夕阳在金色霞晖中缓缓地滚动,一炉赤焰溅射着刺眼的光华,染红了周边的云空,山峦。又在高大的林木间洒下班驳的光影。我沐着和煦的晚风,听着舒缓的曲子,站在阳台上,看着唯美的景色,我有点醉了。突然一个身影出现在我的眼前。
她,未知姓氏,也不知是何许人也,我只知道在我很久很久以前,她嫁到这里,而她男人在我未出生之前就于世长绝了。银白色的头发是历史的见证,是生命的负担将她的背压弯。至今,她依然弓着背奔波劳作。
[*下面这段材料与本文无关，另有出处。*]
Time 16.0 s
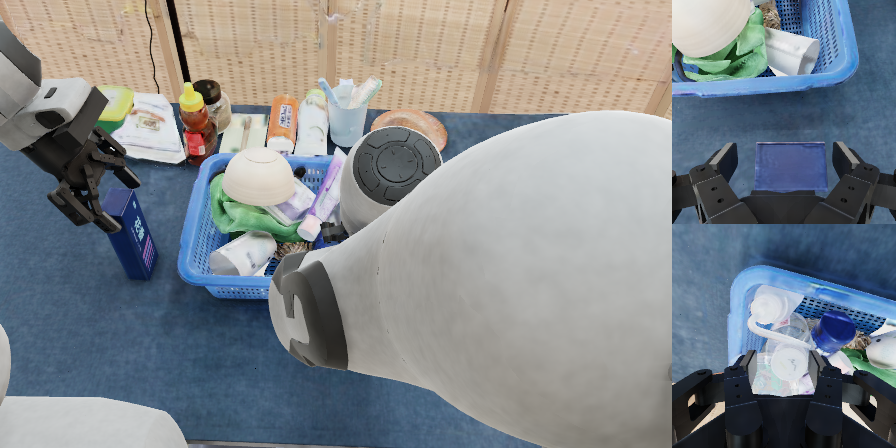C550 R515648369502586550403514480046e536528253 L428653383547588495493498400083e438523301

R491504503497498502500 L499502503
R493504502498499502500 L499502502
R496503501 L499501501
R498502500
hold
形硬相吊,孤鹤独栖的他在夕阳的照射下,苍老的面庞微微泛着红色。我知道,里面饱蕴着郁勃难舒之气和苍凉,凄苦的人生况味。
她的一生是甘甜醇冽的人生。
她住在一间矮小的房屋中,印象之中,我去过那房。具体为什么去呢?事过已久,早忘了。但是那给我的印象依旧深刻。房子里,十分的黑,小时侯怕黑的我不敢进去,这时,已显老态的她,颤颤巍巍地从某个小角落中,摸出洗得发白的白布来,原来是包火柴的。她费劲的从里面掏出一根来,点了几次才点着火,然后才点着酒精灯。这时,昏昏欲睡的酒精灯泛着微光,可以模糊将这个家照个大概。那时九十年代,已经有了电灯了,但是她为了这个家,从牙缝中挤下一分一分的钱,就只好用那种廉价的酒精灯,而且,只有客人在的时候,才点着的,大部分时间都是在黑暗中度过。
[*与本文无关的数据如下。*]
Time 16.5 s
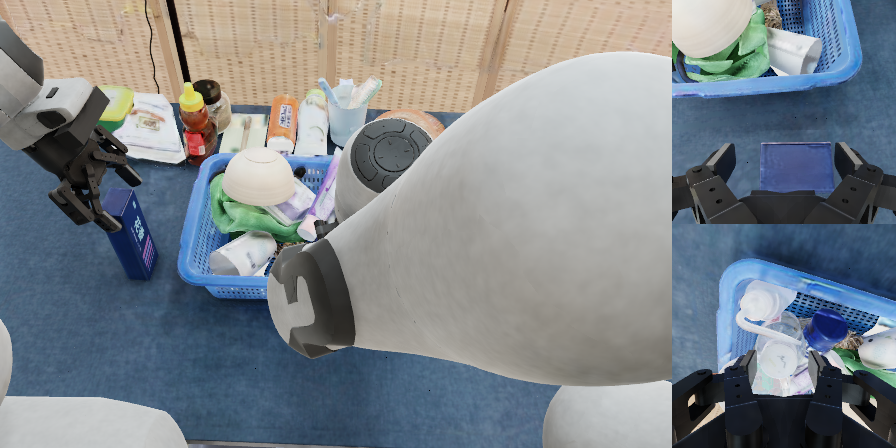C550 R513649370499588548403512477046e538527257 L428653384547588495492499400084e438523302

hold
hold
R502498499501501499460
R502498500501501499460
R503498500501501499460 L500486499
她儿子长年累月在外面奔波打工,其他三个孙子女都还在读书。她依靠她的双手维持着这摇摇欲坠的家庭。沧桑的岁月依旧折磨着这老人。我们也无法知晓她背后是如何落寞,如何辛苦,如何感人。但是我们可以从她的身上读出“落红”般的精神,而这种精神也就深深地震撼了我。
在我懂事开始到现在,我就看见她只在自己家和屋舍旁边的菜园走过,还未曾走过其它地方,她也就不知道外面世界的阿谀我诈和精彩。不知道电视,电话等平常百姓家的物品是何物,不知道张家长,李家短的琐碎杂事。只知道干好每天生命赋予的“工作”,日复一日,年复一年,她在那狭小的领域里辛勤地洒下自己的一滴一滴的汗水,来维持那苍白无力的家庭。做饭,洗衣服,打扫卫生,种菜浇水等,这都是命运没天给她的“工作”,也许她忘了自己每天食不裹腹,也许她忘了多日未曾更衣沐浴,也许她忘了自己种的菜自己未曾吃过一口。但是她依旧默默重复着劳作,毫无半点怨言。
人生几度秋凉,一眨眼间,娇小的面容就已水成岩般刻上一条条深深的沟壑。这是炊烟袅袅,我知道老人又在辛勤劳作着。
流星划过夜空成就一瞬间的美,这是,我看出来,生命不在乎长短,只在乎它的分量。